Sustaining a robust number of nodes is a key component to bitcoin’s decentralization. As more and more people rely upon 3rd party services (like Coinbase, Exodus and Trezor) to maintain a copy of the blockchain in order to access the contents of their wallet, bitcoin becomes more of a centralized entity, moving further away from Satoshi Nakamoto’s vision of acting as a decentralized currency. Trusted 3rd party services usually never pose a problem that would part a user from their private keys, but just imagine if one day Coinbase was to be hacked or go offline – how would its users access their bitcoin? In short, they wouldn’t. A large number of nodes is also what keeps the Bitcoin Network healthy. It allows for speedy communication in the network and prevents lengthy delays in transaction processing. If a country were to suddenly lose all its bitcoin nodes, it might take longer for a citizen within the country to process a transaction, dependent on where the next closest node was and the speed of the internet connection going to and from the user.
Total number of active bitcoin nodes over the last 2 years. Source: earn.com
Since early March of this year, the number of independently-operated full bitcoin nodes has been on the decline. Whether because of BTC’s slide in price, an increasing disinterest among node operators, or the increasing burden placed upon a node operator by the ever-growing size of bitcoin blockchain, the trend of decreasing nodes is a worldwide phenomenon and may eventually become a real problem for bitcoin. Indeed, the blockchain will likely reach an unwieldy 200 GB in size before the end of the year and will surpass 1 TB (terabyte) around the year 2034. No doubt the average hard drive will be able to accommodate a bitcoin blockchain by then, but the question remains, will people still want to?
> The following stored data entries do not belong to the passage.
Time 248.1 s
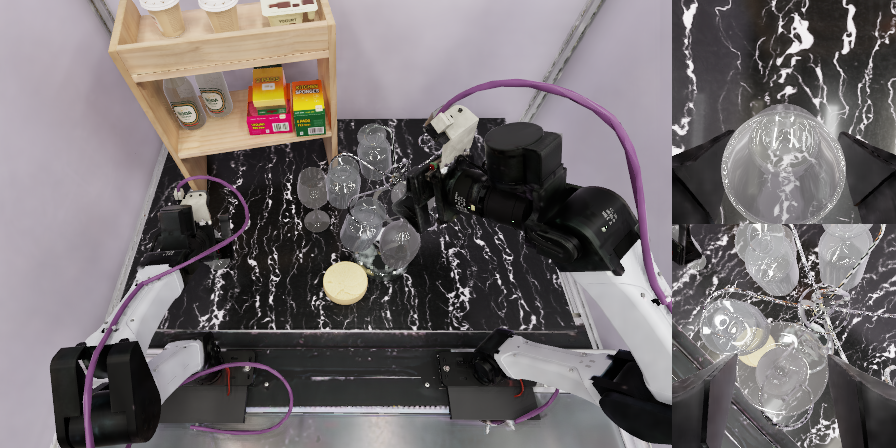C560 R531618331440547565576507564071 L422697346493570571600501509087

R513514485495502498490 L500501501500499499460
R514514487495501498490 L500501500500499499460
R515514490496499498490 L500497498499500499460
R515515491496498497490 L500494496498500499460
Bitcoin node numbers by country over the last 2 years. Source: earn.com
There are currently less than 10,000 bitcoin nodes running at any given time, down significantly from its peak of 12,770 reached on November 7th, 2017. This means, on average, each node is responsible for processing close to $66,000 worth of BTC transactions per day, or almost $24 million worth of transactions per year, going by today’s price of BTC ($6,470) and current daily transaction estimates. That’s quite a bit of responsibility to put on an individual doing something out of their goodwill, and if its not for the sake of a 3rd party enterprise, for no profit to themselves. The growing size of the bitcoin blockchain and the shrinking number of full nodes do not add to bitcoin’s sustainability, decentralized nature or competitiveness with altcoins that can achieve the same outcome while demanding less from its users.
In summation, there’s a lot to keep in mind before going all-in on your next bitcoin investment. We’re not saying with certainty that bitcoin’s glory days are behind it, or that it can’t cross the $20,000 mark before the end of the year — what we are saying is that bitcoin isn’t a classical investment and doesn’t follow classical investment behavior.
First and foremost, bitcoin is a currency and should be treated as such. It’s not meant for investing, but rather as a means of digitally exchanging value. Second, it’s self-regulating: unlike gold or rice or oil, its innate properties are constantly changing by design of its software. Third, new contenders aiming to overthrow the reign of bitcoin are being introduced to crypto markets on a daily basis, and several of those have already begin chipping away at its dominance. Fourth, the amount of energy the Bitcoin Network needs to survive is overwhelming and simply unsustainable, especially if the price of BTC decreases or the price of electricity increases. Finally, running a full bitcoin node is becoming quite a chore and is falling out of favor with long-time network participants.
Keeping an eye on the progress of the figures discussed at length above will serve one well before plunking down a good portion of their hard-earned into their next bitcoin investment.